Govindarajan concurred. “We still remember a lady who was literally crying in front of us, and the translator said, ‘Oh, don’t worry. She’s just mental,’” she said. “They’ve gone through a trauma, and we’re just saying, ‘Come on, just move on.’ And these are people with no identity left anymore. They’re neither considered Burmese, and they’re neither considered Bangladeshi. They don’t have a passport, and they don’t know what the future looks like.”

The doctors said they found IMANA through their own research. “We had decided we wanted to do something abroad together,” Momin said. “This was the organization that seemed to work out with our schedule, so we were like, ‘Great. Let’s do it. We’ve been wanting to go to Bangladesh for a new experience.”

“I don’t think anything prepares you for it before you actually see it,” Govindarajan said. “All you see is rows and rows of homes that are almost like shacks that have been put together, stitched together. Most of them are tents that the U.N. organizations have given them, and they’ve now been made into semi-permanent housing, just from the people’s own innovation.”

Around a million refugees live in the camp Govindarajan and Momin visited, all having fled Myanmar since 2017. “It’s pretty insane when you think about it,” Govindarajan said. Cox’s Bazar is on the Bay of Bengal, lush and green, and Bangladesh is a poor country. The Rohingya are not allowed to leave the camp and strictly policed, and the camp itself is devoid of trees, “converted into a place where these people are being settled.”

Govindarajan and Momin said a dozen people are living in each of the thatched-roofed, mud-floored shacks, which are about the size as a one-bedroom Hyde Park apartment. “The roofing is really small, so you’re bending down to get into your own home. There’s no way to stand upright,” Momin said. Nevertheless, “What they formed within each of the camps was just mind-blowing to be honest.” The refugees have built bridges, schools and clinics all from the materials international organizations have donated to them.

Momin said this has given a sense of permanency to the camp, which compounds the mental health issues. Refugee camps are not meant to be permanent, but the camp in Cox’s Bazar is still growing.

“We were happy that we were able to help for a week,” she said. “We obviously don’t feel like that is enough.”
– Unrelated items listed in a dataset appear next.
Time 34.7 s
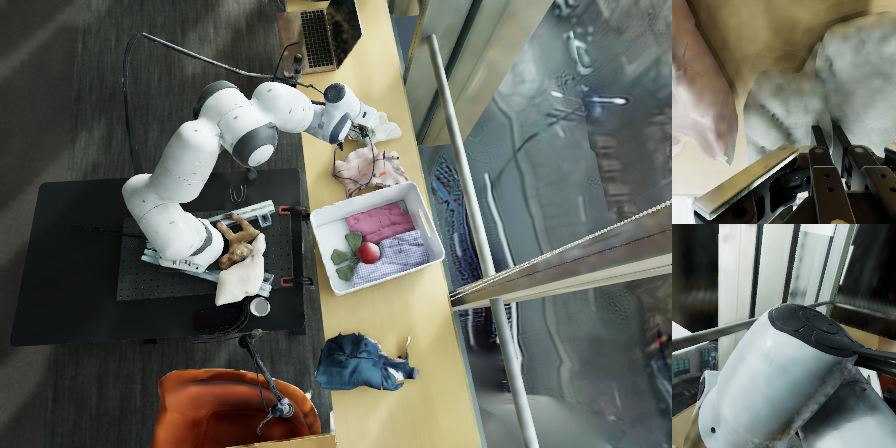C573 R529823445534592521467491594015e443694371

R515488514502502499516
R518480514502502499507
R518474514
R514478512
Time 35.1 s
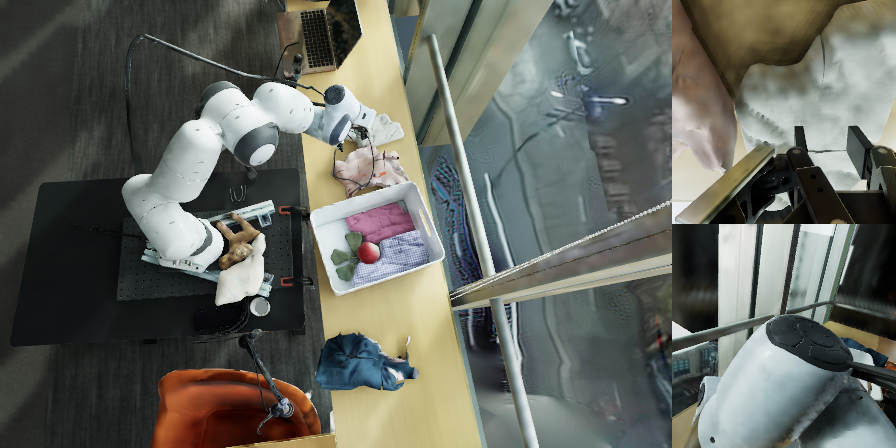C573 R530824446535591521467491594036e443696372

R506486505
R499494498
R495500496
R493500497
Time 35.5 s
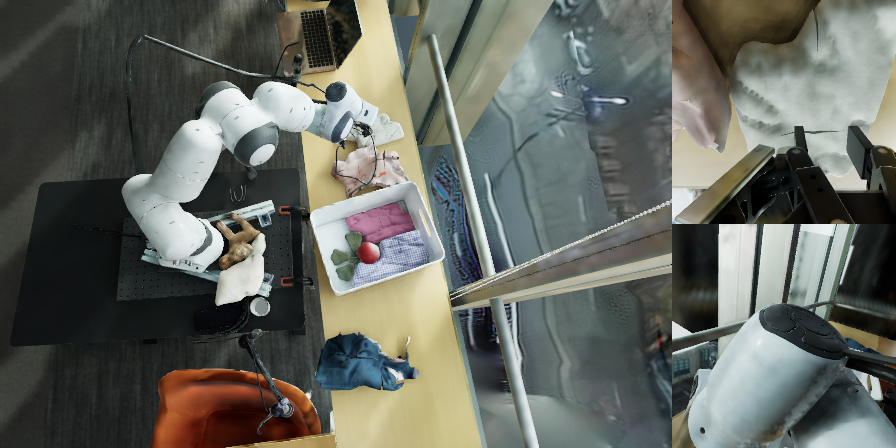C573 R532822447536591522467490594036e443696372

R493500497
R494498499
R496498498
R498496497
Govindarajan remembered a translator who asked her not to forget about them. “You always wonder what you’re actually accomplishing going across the world for seven days, and you don’t speak the language — you’re using the translators. I think what they said left an indelible impression on both of our minds, because for them to say, ‘At least you took the time to come; you haven’t forgotten about us.’

“Oftentimes in all these refugee crises what we see is that there’s enough outpouring of help that comes in the first couple of months of something happening, and everyone wants to donate things,” she said. “And then suddenly it’s old news, because the news agencies don’t give it the time, or it’s not as sensational anymore.”

“We thought we were going into help, but we don’t know. It’s just a drop in a bucket, when we think about the gambit of things that we saw and where we fit in,” she said. “But then that guy at the end, who said, ‘It didn’t matter what you did. The fact that you actually came mattered.’”

This article was featured in the June 25, 2019 edition of Hyde Park Herald.